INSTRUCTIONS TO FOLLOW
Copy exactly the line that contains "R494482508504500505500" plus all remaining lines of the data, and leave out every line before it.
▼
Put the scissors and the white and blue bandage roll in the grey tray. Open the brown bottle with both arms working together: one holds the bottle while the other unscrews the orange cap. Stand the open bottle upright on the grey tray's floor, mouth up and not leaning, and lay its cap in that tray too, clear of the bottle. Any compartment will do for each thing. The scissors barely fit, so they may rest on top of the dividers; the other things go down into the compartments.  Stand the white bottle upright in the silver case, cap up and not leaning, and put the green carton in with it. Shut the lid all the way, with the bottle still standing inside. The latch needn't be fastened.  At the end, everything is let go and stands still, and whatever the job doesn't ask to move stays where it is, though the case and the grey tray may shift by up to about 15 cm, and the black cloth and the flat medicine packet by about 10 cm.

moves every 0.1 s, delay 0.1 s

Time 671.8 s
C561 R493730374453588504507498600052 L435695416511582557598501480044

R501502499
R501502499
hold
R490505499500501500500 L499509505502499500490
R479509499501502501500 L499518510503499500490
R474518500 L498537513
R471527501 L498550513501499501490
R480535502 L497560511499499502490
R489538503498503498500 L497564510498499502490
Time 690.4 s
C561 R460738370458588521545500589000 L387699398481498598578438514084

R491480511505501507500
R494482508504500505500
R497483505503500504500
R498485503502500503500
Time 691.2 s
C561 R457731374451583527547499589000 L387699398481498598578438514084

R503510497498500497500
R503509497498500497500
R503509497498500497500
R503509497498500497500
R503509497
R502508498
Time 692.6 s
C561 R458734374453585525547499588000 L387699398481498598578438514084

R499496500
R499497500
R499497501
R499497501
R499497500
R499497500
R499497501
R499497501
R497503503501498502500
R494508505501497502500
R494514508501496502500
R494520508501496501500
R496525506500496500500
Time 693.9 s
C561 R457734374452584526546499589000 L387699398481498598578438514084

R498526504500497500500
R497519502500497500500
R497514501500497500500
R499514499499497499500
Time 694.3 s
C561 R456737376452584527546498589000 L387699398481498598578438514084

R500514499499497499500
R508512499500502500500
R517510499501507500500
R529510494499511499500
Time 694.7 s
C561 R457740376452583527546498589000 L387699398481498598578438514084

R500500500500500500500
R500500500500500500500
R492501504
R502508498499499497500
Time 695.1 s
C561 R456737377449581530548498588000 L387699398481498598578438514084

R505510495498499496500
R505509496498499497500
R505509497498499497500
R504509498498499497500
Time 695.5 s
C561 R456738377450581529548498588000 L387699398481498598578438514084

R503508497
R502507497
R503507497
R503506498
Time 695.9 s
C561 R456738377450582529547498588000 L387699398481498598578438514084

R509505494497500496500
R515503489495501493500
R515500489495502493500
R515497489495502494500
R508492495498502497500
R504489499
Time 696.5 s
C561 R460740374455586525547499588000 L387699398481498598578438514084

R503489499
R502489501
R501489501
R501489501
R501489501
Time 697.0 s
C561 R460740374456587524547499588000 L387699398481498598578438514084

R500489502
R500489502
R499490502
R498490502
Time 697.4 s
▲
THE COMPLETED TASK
R494482508504500505500
R497483505503500504500
R498485503502500503500
Time 691.2 s
C561 R457731374451583527547499589000 L387699398481498598578438514084

R503510497498500497500
R503509497498500497500
R503509497498500497500
R503509497498500497500
R503509497
R502508498
Time 692.6 s
C561 R458734374453585525547499588000 L387699398481498598578438514084

R499496500
R499497500
R499497501
R499497501
R499497500
R499497500
R499497501
R499497501
R497503503501498502500
R494508505501497502500
R494514508501496502500
R494520508501496501500
R496525506500496500500
Time 693.9 s
C561 R457734374452584526546499589000 L387699398481498598578438514084

R498526504500497500500
R497519502500497500500
R497514501500497500500
R499514499499497499500
Time 694.3 s
C561 R456737376452584527546498589000 L387699398481498598578438514084

R500514499499497499500
R508512499500502500500
R517510499501507500500
R529510494499511499500
Time 694.7 s
C561 R457740376452583527546498589000 L387699398481498598578438514084

R500500500500500500500
R500500500500500500500
R492501504
R502508498499499497500
Time 695.1 s
C561 R456737377449581530548498588000 L387699398481498598578438514084

R505510495498499496500
R505509496498499497500
R505509497498499497500
R504509498498499497500
Time 695.5 s
C561 R456738377450581529548498588000 L387699398481498598578438514084

R503508497
R502507497
R503507497
R503506498
Time 695.9 s
C561 R456738377450582529547498588000 L387699398481498598578438514084

R509505494497500496500
R515503489495501493500
R515500489495502493500
R515497489495502494500
R508492495498502497500
R504489499
Time 696.5 s
C561 R460740374455586525547499588000 L387699398481498598578438514084

R503489499
R502489501
R501489501
R501489501
R501489501
Time 697.0 s
C561 R460740374456587524547499588000 L387699398481498598578438514084

R500489502
R500489502
R499490502
R498490502
Time 697.4 s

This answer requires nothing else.